2. Problem domain: Scaling chains of integrators

Often referred to as “the first domain,” the basic problem is to find a controller for a given chain of integrators system so that all trajectories repeatedly reach several regions while avoiding others.

2.1. Preparations

While below we include pointers to the main websites for dependencies, many are available via packages for your OS and may already be installed, especially if you have ROS on Ubuntu 14.04. Supported platforms are described in the Introduction.

2.1.1. Dependencies

On Ubuntu, Eigen can be obtained by installing the “libeigen3-dev” deb package (https://packages.debian.org/jessie/libeigen3-dev).

2.1.2. Supplementary prerequisites

While not necessary to use the benchmark per se, supplemental objects including tools for visualizing and reviewing results and example solutions are provided. These have additional dependencies besides those that are required for the benchmark. In particular, plotp.py and tdstat.py provide a means to examine problem instances and results of trials, as demonstrated in the tutorial below. Together with the fmrb Python package, which is under tools/fmrb-pkg/ in the repository, the following additional dependencies are present:

Once these are met, install fmrb from your copy of the repository, e.g.,

cd tools/fmrb-pkg
pip install -e .

or get it from PyPI,

pip install fmrb

2.2. Tutorial

In the below code, $FMRBENCHMARK is the absolute path to a copy of the fmrbenchmark repository on your machine.

2.2.1. Demonstrations of components

To build the “standalone” (i.e., independent of ROS) examples demonstrating various parts of this benchmark, go to the dynamaestro directory ($FMRBENCHMARK/domains/integrator_chains/dynamaestro) and then follow the usual CMake build instructions. On Unix without an IDE, usually these are

mkdir build
cd build
cmake ..

One of the resulting programs is genproblem, the source of which is $FMRBENCHMARK/domains/integrator_chains/dynamaestro/examples/standalone/genproblem.cpp. The output is a problem instance in JSON. To visualize it, try

dynamaestro/build/genproblem | analysis/plotp.py -

from the directory $FMRBENCHMARK/domains/integrator_chains/.

2.2.2. Controller examples

Note that the example controller lqr.py requires the Python Control System Library (control) and a standard scientific Python stack including NumPy.
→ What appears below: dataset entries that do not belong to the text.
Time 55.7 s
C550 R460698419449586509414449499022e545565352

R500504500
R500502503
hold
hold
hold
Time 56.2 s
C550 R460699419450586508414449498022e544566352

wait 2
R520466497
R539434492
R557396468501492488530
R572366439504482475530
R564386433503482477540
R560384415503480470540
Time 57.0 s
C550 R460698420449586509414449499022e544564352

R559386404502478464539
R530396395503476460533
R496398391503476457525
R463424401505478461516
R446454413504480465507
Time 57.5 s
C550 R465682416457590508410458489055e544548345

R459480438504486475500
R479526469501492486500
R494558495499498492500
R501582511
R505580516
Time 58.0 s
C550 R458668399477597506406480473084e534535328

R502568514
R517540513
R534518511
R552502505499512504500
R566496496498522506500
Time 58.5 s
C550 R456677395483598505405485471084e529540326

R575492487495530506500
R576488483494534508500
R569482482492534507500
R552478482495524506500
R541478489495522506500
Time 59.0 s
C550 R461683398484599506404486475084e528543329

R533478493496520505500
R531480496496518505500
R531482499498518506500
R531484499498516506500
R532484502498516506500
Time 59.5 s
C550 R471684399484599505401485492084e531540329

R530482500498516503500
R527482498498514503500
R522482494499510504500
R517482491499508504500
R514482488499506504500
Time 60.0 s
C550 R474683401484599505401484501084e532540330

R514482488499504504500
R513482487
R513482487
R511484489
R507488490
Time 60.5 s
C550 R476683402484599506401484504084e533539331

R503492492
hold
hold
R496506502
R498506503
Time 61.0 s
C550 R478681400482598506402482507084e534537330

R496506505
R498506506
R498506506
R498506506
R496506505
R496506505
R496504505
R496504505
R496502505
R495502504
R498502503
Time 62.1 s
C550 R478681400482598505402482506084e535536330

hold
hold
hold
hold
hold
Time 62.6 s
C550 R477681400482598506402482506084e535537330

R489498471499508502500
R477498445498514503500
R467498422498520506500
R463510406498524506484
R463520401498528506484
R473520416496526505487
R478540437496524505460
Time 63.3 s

Obtaining these is described above in the Section Preparations.

Create a catkin workspace.

mkdir -p integrators_workspace/src
cd integrators_workspace/src

Create symbolic links to the ROS packages in the fmrbenchmark repository required for this example.

ln -s $FMRBENCHMARK/domains/integrator_chains/integrator_chains_msgs
ln -s $FMRBENCHMARK/domains/integrator_chains/dynamaestro
ln -s $FMRBENCHMARK/examples/sci_concrete_examples

Build and install it within the catkin workspace.

cd ..
catkin_make install

Because the installation is local to the catkin workspace, before beginning and whenever a new shell session is created, you must first

source install/setup.zsh

where the source command assumes that you are using the Z shell; try setup.bash if you use Bash. To initiate the performance of a collection of trials defined by the configuration file mc-small-out3-order3.json in the ROS package sci_concrete_examples of example controllers,

python $FMRBENCHMARK/domains/integrator_chains/trial-runner.py -l -f mydata.json src/sci_concrete_examples/trialconf/mc-small-out3-order3.json

This will cause trial data to be saved to the file mydata.json in the local directory from where the above command is executed. A description of options can be obtained from trial-runner.py -h.

In a separate terminal, run the example controller using:

roslaunch sci_concrete_examples lqr.launch

You can observe the sequence of states and control inputs using rostopic echo state and rostopic echo input, respectively. At each time increment, the state labeling is published to the topic /dynamaestro/loutput as an array of strings (labels) corresponding to the polytopes containing the output at that time.

Because we used the -l flag when invoking trial-runner.py above, two additional topics are available. The labeling without repetition is published to “/logger/loutput_norep”, and several elements (up to 3) of the state vector are published to “/logger/state_PointStamped” as a PointStamped message, which can be viewed in rviz.

Once all trials have completed, the trial data can be examined using tdstat.py. E.g., to get a summary about the data for each trial,

$FMRBENCHMARK/domains/integrator_chains/analysis/tdstat.py -s mydata.json

To get the labeling of the trajectory for trial 0, modulo repetition,

$FMRBENCHMARK/domains/integrator_chains/analysis/tdstat.py -t 0 --wordmodrep mydata.json

To check if the trajectory for trial 0 satisfies the corresponding reach-avoid specification:

$FMRBENCHMARK/domains/integrator_chains/analysis/tdstat.py -t 0 --checksat mydata.json

To get a description of options, try tdstat.py -h.